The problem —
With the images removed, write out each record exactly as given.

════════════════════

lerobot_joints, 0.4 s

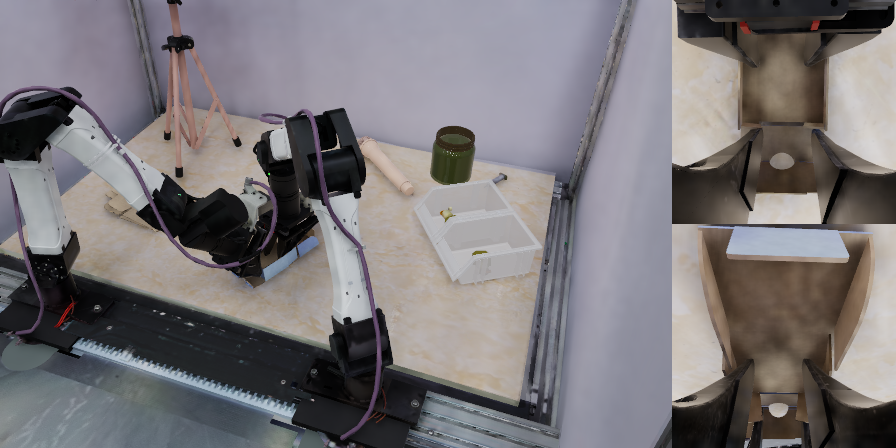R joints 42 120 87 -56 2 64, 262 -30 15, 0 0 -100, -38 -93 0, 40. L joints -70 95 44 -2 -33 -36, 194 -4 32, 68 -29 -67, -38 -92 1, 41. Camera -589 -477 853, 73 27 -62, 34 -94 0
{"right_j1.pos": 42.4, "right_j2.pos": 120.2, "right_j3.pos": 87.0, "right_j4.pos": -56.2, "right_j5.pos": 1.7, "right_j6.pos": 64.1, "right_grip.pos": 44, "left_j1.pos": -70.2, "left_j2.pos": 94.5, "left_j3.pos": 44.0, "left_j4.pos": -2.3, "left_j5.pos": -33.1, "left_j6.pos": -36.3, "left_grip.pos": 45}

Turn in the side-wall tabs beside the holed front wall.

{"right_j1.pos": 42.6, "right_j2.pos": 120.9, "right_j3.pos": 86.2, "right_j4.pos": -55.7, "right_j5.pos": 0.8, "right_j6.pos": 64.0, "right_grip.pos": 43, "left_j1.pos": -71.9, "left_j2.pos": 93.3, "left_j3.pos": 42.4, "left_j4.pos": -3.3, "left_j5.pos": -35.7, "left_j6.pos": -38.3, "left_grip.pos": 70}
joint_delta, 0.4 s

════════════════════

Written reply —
lerobot_joints, 0.4 s

R joints 42 120 87 -56 2 64, 262 -30 15, 0 0 -100, -38 -93 0, 40. L joints -70 95 44 -2 -33 -36, 194 -4 32, 68 -29 -67, -38 -92 1, 41. Camera -589 -477 853, 73 27 -62, 34 -94 0
{"right_j1.pos": 42.4, "right_j2.pos": 120.2, "right_j3.pos": 87.0, "right_j4.pos": -56.2, "right_j5.pos": 1.7, "right_j6.pos": 64.1, "right_grip.pos": 44, "left_j1.pos": -70.2, "left_j2.pos": 94.5, "left_j3.pos": 44.0, "left_j4.pos": -2.3, "left_j5.pos": -33.1, "left_j6.pos": -36.3, "left_grip.pos": 45}

Turn in the side-wall tabs beside the holed front wall.

{"right_j1.pos": 42.6, "right_j2.pos": 120.9, "right_j3.pos": 86.2, "right_j4.pos": -55.7, "right_j5.pos": 0.8, "right_j6.pos": 64.0, "right_grip.pos": 43, "left_j1.pos": -71.9, "left_j2.pos": 93.3, "left_j3.pos": 42.4, "left_j4.pos": -3.3, "left_j5.pos": -35.7, "left_j6.pos": -38.3, "left_grip.pos": 70}
joint_delta, 0.4 s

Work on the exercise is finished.